No, no tuvo Fernando Hierro la personalidad suficiente como para quitar al portero inútil del Mundial. Ni tuvo Luis Rubiales la decencia de admitir, al menos, su fracaso, su enorme y disparatado fracaso, el mismo que arruinó anímicamente a millones de españoles durante un buen número de horas.
Este es un país en el que nadie admite sus errores, y mucho menos acepta sus responsabilidades. Ojala algún día cultivemos la humildad suficiente como para reemplazar esta desafortunada característica que domina nuestra idiosincrasia.
La intrahistoria revela que el presidente de la Real Federación Española de Fútbol echó al flamante entrenador del Real Madrid dos días antes de que estrenara la selección su Mundial. Y lo hizo con toda la imprudencia y toda la ignorancia, que arrojó después a los jugadores y al país, enviando a ambos al vacío futbolístico en estas tardes de verano.
El resultado fue que, en vez de asomarnos a la competición como la selección temida por la que se nos tenía, una de las grandes favoritas, apareció en Rusia un grupo de jugadores aplastado por las circunstancias que acabó ganando un único partido, de rebote, y a Irán; que no es, precisamente, una gran potencia en este deporte.
Pero no, no fue culpa suya. Ni, por supuesto, tampoco se arrepiente Rubiales de haber despedido a Julen Lopetegui, el entrenador que no perdió ningún partido con La Roja en dos años. Es más: volvería a hacer lo mismo. Eso dijo.
Llama la atención la prepotencia y la chabacanería de este presidente de la Federación que, a pesar de haber arruinado una parte del verano a muchos compatriotas al haber tomado esa delirante decisión, ni siquiera es capaz de asumir la debacle como propia. Aquí, en este rincón del planeta, casi nunca tiene uno la culpa de nada. Rubiales, nunca.

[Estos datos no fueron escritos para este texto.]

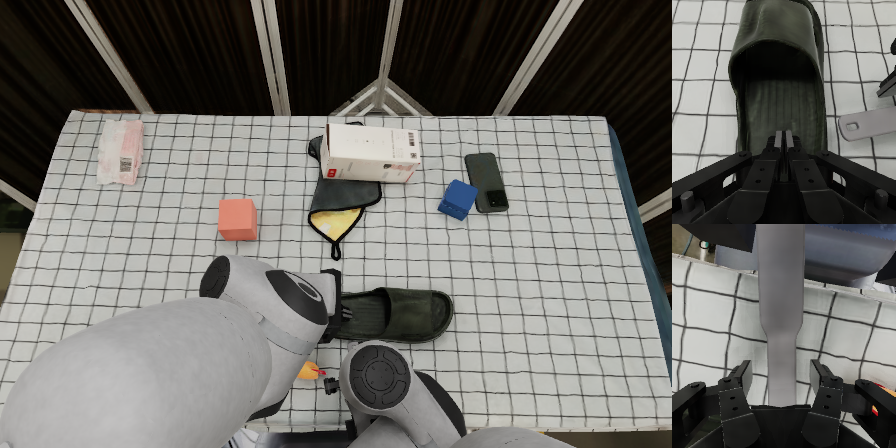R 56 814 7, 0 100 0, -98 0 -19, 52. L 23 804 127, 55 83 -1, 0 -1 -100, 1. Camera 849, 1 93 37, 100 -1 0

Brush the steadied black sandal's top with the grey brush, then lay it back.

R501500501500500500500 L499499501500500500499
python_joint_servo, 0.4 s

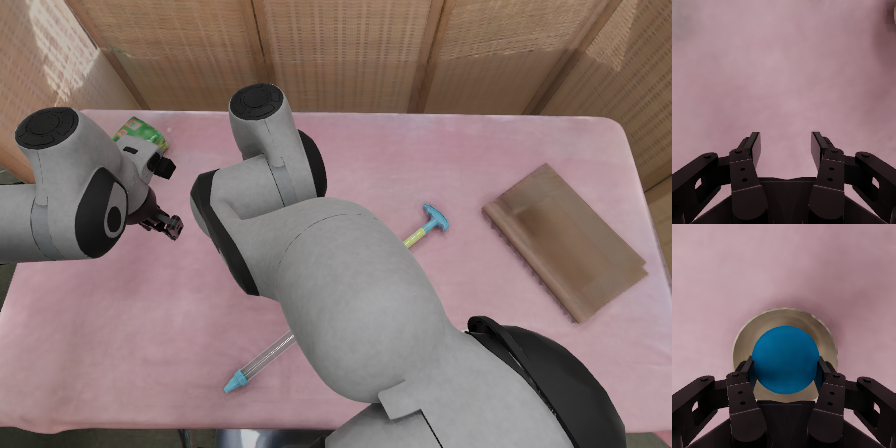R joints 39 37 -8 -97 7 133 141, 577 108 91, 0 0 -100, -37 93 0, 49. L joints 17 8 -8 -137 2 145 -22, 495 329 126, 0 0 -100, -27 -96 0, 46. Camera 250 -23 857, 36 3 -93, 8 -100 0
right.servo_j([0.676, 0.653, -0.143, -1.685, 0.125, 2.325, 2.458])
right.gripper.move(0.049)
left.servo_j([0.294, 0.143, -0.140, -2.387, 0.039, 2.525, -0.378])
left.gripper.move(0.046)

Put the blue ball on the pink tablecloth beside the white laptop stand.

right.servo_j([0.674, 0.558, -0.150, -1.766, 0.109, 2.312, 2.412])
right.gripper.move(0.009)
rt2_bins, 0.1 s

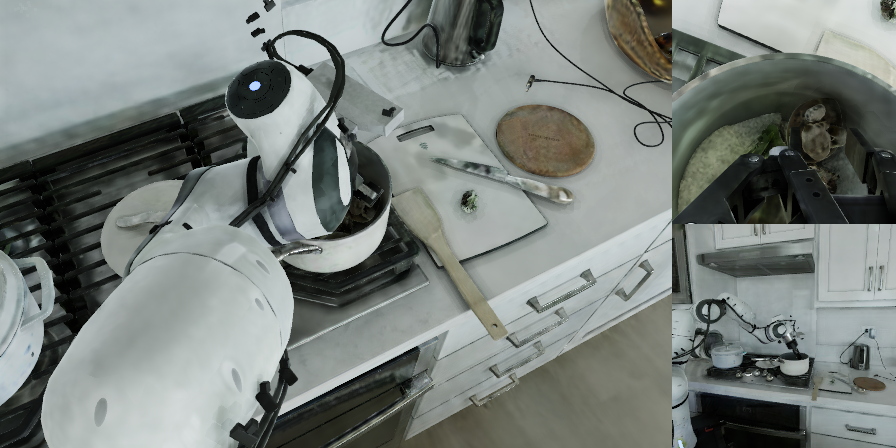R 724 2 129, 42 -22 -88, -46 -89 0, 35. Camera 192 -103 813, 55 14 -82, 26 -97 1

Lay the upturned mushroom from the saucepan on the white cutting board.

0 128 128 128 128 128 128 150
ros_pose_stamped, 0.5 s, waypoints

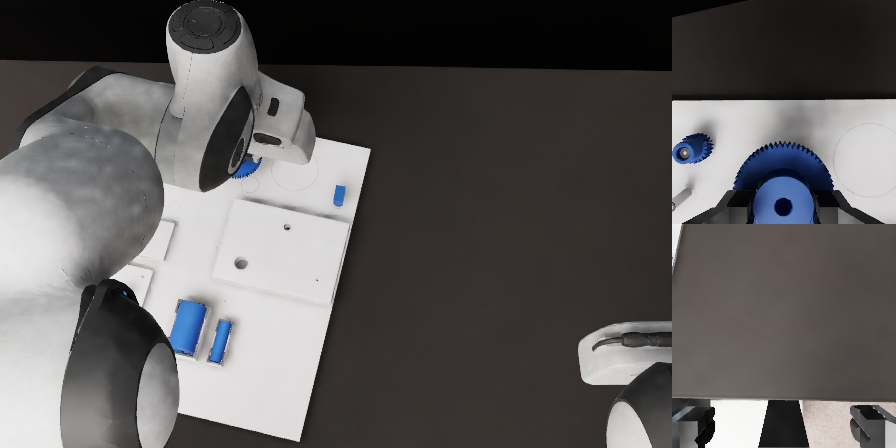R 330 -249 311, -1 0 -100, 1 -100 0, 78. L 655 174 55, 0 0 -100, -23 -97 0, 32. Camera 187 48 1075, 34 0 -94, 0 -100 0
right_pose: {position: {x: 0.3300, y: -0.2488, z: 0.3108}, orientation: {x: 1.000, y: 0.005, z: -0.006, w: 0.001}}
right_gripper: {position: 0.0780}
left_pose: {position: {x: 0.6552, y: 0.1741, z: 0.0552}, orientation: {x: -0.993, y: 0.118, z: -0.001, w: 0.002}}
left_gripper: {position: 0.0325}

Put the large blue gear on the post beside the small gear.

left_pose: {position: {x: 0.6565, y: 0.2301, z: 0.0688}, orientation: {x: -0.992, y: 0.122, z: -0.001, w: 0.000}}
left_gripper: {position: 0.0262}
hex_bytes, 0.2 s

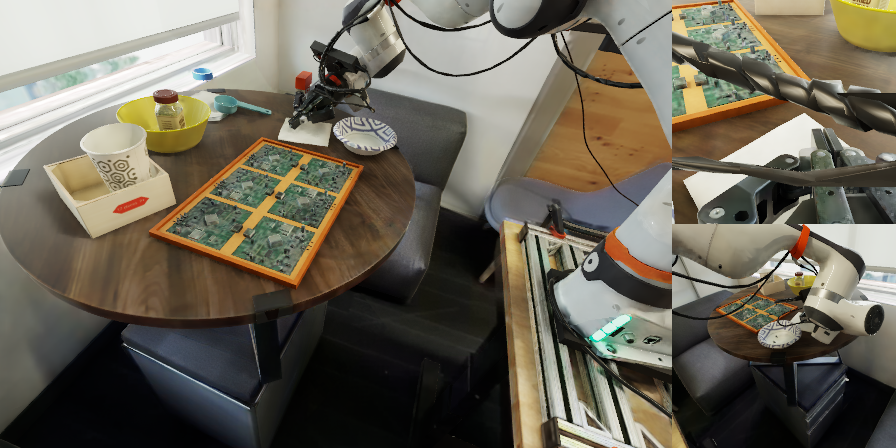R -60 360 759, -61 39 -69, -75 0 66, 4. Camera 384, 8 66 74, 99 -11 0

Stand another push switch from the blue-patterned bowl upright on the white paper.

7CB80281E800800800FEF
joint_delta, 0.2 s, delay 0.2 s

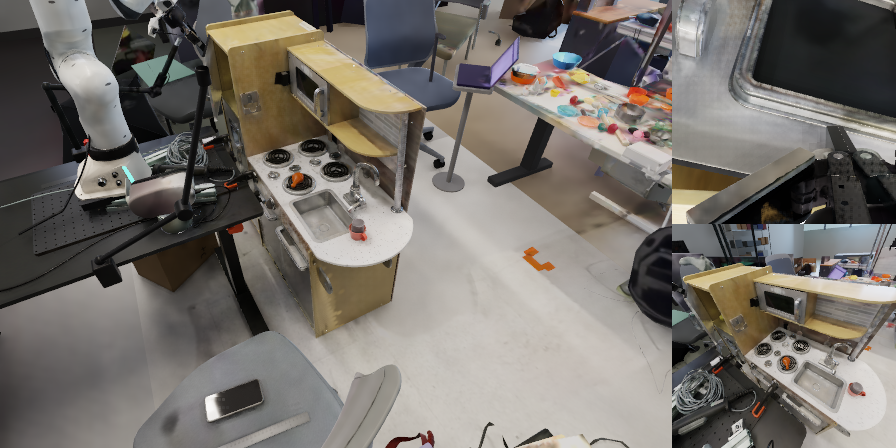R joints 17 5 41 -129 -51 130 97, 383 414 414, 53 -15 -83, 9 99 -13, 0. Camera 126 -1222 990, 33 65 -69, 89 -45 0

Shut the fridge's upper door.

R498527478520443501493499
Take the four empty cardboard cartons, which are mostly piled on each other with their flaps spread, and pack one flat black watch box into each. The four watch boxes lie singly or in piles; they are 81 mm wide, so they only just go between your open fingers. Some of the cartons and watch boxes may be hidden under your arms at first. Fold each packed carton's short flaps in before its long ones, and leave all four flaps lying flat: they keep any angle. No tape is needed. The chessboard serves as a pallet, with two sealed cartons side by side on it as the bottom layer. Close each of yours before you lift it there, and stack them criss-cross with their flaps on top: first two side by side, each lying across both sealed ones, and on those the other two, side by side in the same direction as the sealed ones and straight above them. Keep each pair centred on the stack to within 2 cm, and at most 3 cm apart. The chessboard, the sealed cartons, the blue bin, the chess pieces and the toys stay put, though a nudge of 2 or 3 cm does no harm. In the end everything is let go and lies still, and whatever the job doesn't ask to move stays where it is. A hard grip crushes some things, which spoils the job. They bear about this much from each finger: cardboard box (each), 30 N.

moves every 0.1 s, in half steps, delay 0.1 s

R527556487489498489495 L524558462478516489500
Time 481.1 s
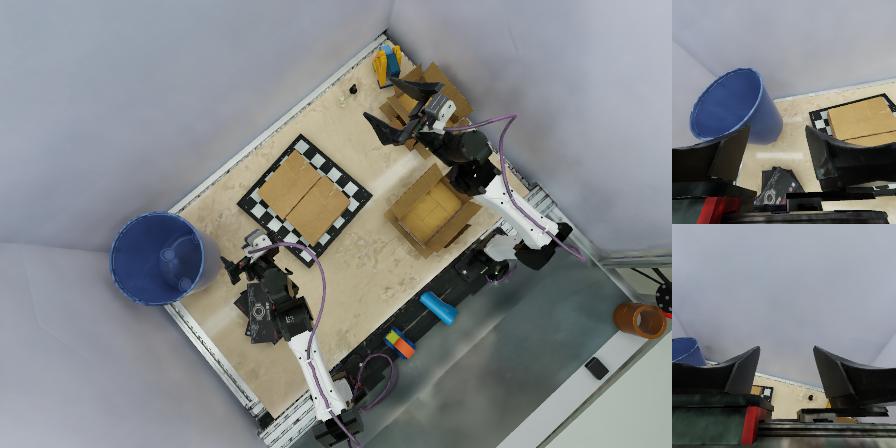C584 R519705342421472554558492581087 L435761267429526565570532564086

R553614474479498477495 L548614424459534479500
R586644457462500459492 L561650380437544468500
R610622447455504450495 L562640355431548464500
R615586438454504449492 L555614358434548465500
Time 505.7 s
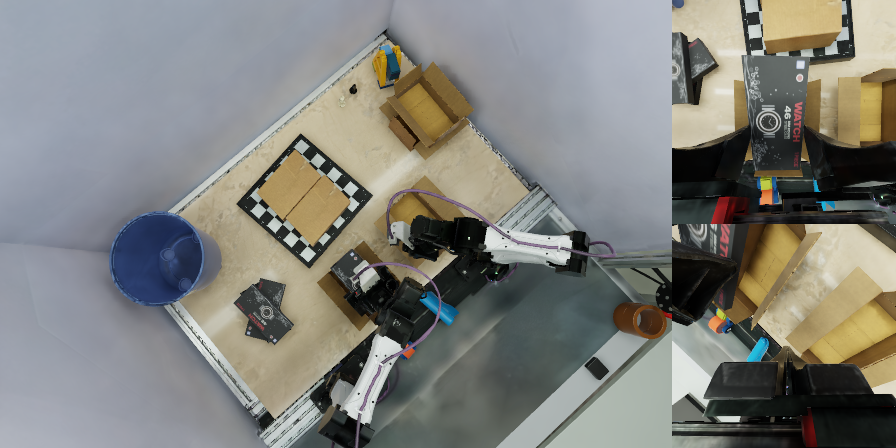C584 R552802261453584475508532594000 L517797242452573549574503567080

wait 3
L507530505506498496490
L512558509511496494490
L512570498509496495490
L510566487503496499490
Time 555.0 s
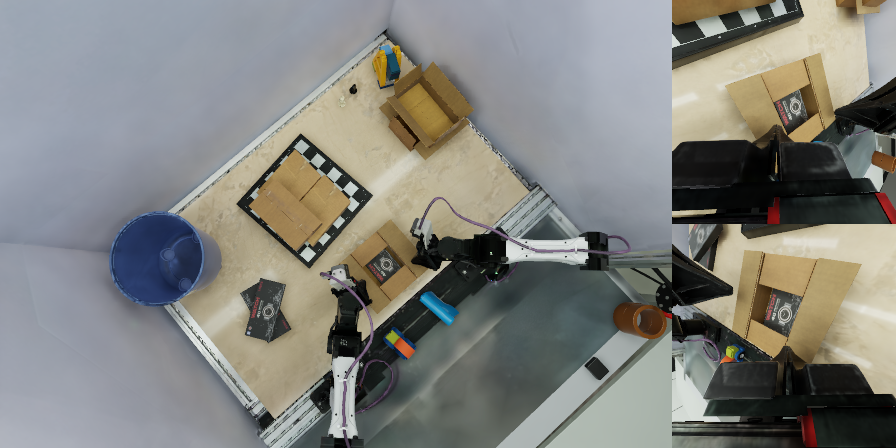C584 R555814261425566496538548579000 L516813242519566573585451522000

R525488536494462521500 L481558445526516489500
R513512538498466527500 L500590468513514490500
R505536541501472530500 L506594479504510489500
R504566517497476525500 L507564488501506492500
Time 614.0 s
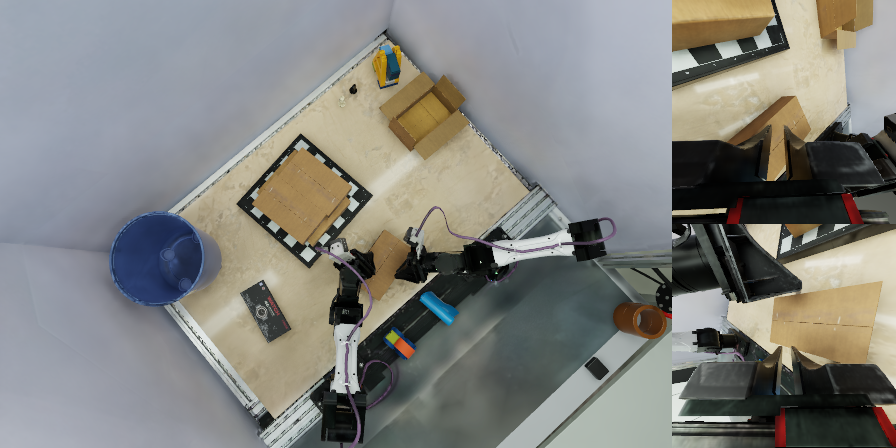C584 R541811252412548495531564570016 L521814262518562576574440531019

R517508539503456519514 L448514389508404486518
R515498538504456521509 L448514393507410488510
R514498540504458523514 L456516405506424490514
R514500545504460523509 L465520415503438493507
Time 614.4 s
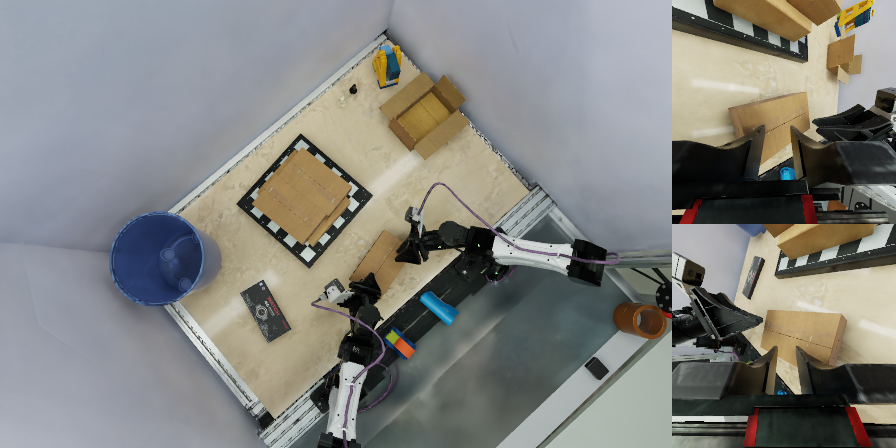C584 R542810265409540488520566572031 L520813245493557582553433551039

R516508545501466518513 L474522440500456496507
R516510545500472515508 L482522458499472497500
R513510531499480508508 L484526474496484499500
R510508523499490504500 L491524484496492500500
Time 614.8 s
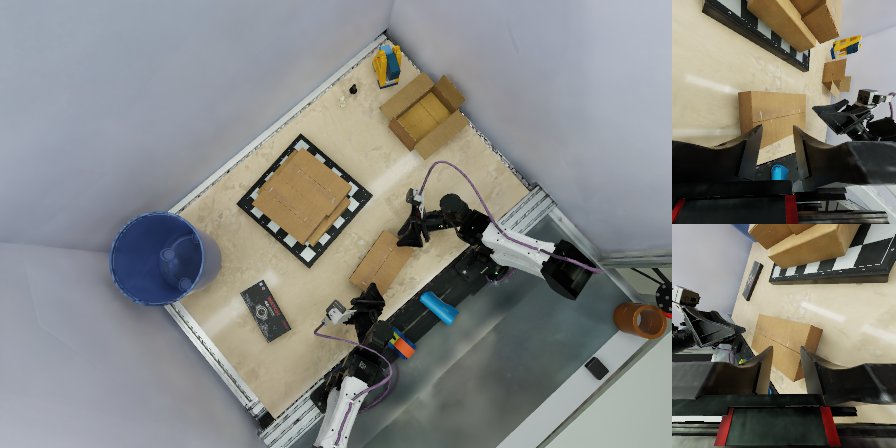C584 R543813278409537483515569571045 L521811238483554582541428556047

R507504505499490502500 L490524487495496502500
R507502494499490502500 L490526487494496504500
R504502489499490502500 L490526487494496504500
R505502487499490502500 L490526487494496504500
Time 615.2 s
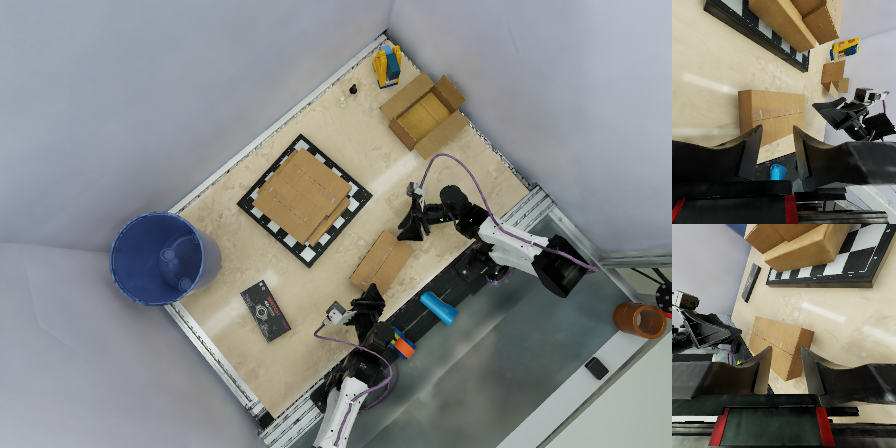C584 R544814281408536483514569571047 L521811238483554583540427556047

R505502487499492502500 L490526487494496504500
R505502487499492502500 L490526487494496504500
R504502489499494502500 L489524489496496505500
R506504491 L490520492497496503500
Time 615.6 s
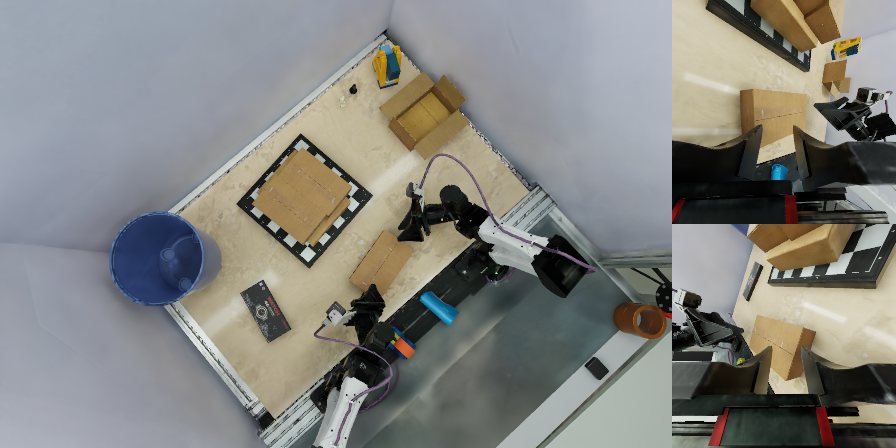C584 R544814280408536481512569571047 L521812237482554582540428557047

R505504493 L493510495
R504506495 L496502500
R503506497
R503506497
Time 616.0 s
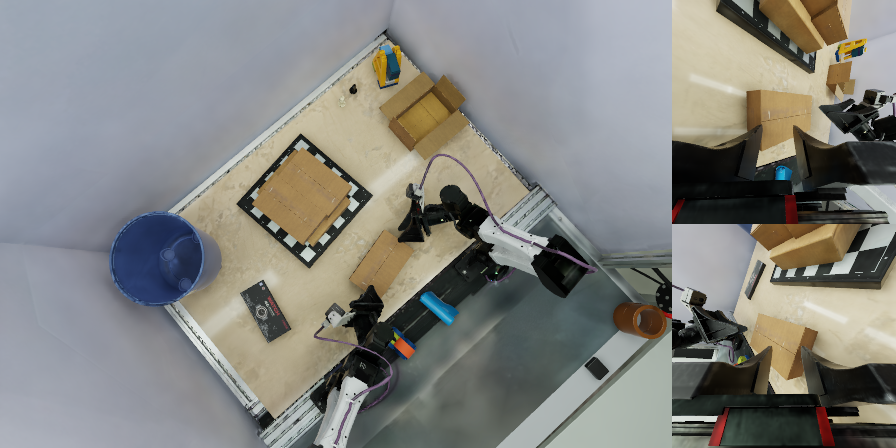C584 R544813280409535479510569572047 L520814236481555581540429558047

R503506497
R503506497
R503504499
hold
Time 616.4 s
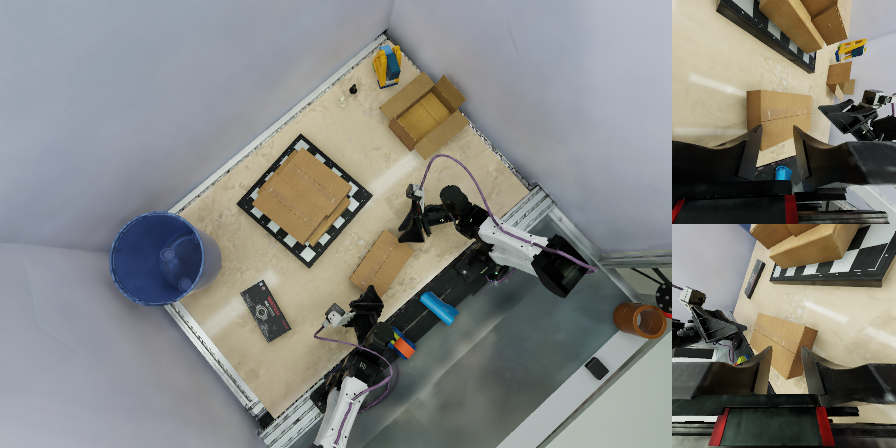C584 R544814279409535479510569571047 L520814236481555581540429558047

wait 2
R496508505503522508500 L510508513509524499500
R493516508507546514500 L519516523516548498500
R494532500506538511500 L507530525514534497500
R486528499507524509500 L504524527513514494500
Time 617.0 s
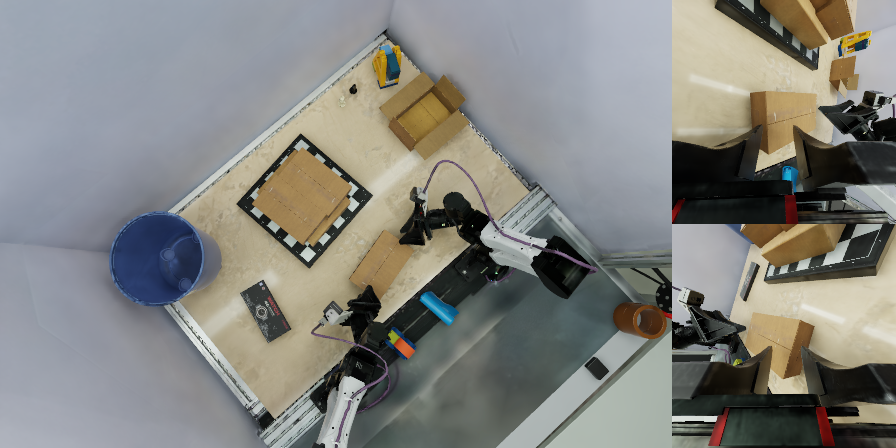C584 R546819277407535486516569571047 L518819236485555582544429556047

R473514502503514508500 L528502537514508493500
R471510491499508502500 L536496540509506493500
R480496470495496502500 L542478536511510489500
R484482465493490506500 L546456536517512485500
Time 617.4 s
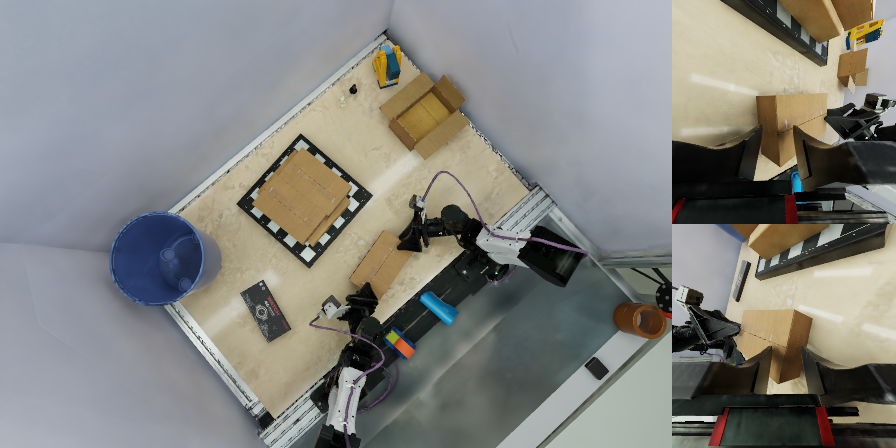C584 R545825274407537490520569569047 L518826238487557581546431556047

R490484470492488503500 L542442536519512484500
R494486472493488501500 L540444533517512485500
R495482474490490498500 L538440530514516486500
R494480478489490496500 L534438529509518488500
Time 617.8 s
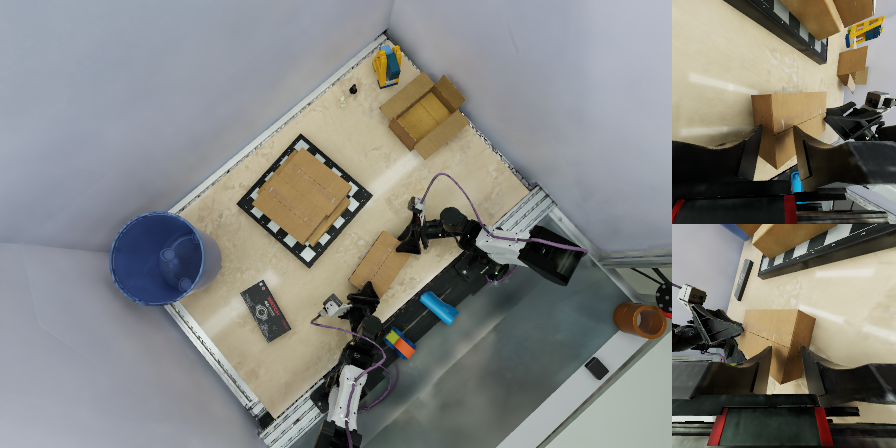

En todo caso, las responsabilidades son, como ocurre habitualmente en los fracasos colectivos, compartidas. Los jugadores de campo estuvieron lejos del nivel mínimo exigible. El portero fue un desastre de unas dimensiones épicas. Su triste figura, como la definió en Marca acertadamente Roberto Palomar, resultó decisiva: jugábamos sin portero. Quizá por eso el entrenador, en su mayor error, ni siquiera acertó a cambiarlo.
Algunos le echan ahora la culpa a Florentino Pérez, pero ese es un ejercicio ingenuo: el presidente del Madrid necesitaba un entrenador –el suyo le había abandonado- y lo encontró en la selección. Cierto es que podía haber buscado en otro sitio, o haber esperado a que alguien nos eliminara o a que ganáramos el campeonato. Pero, por supuesto, en fútbol hay escaso margen temporal, y además Pérez trabaja para su equipo, no para la selección.
Es evidente, sin embargo, que la decisión del presidente blanco perjudicaba a la selección en cualquier caso, ya que añadía un foco de tensión innecesario, pero tampoco era el fin del mundo: ¿a quién le iba a importar, una vez terminada la competición, que el entrenador guipuzcoano hubiera fichado por el Madrid?
Responsabilizar al ex seleccionador tampoco parece un argumento suficientemente sólido: Lopetegui pretendía concluir el Mundial para el que había preparado a sus jugadores. Que hubiera ampliado su contrato con la Federación y que después hubiera preferido irse al equipo de La Castellana no supone una afrenta de dimensiones colosales. Le requería uno de los más anhelados equipos del mundo: no resultaba fácil negarse.
Aunque pudo, sí, esperar. Y arriesgarse. Pero los humanos somos ambiciosos, y a menudo carecemos de la paciencia debida. En todo caso, él no abandonó a sus jugadores, ni tampoco a la selección: simplemente, había configurado su futuro, su salida, para unas semanas después. ¿Tan perniciosa era para España su postura?
Pérez pudo haber tenido más tacto, sí. Lopetegui pudo haber sido más cauto, también. De Gea podía haber parado algo, al menos algo. Hierro podía haber tomado nota de la actual inexistencia deportiva del guardameta del Manchester United. Y nos hubiera ido mejor. Pero la decisión de Rubiales marcó el camino a casa desde el instante en el que la tomó. Y nadie debiera tener la capacidad de juguetear con los sentimientos de todo un país por su majadera ignorancia.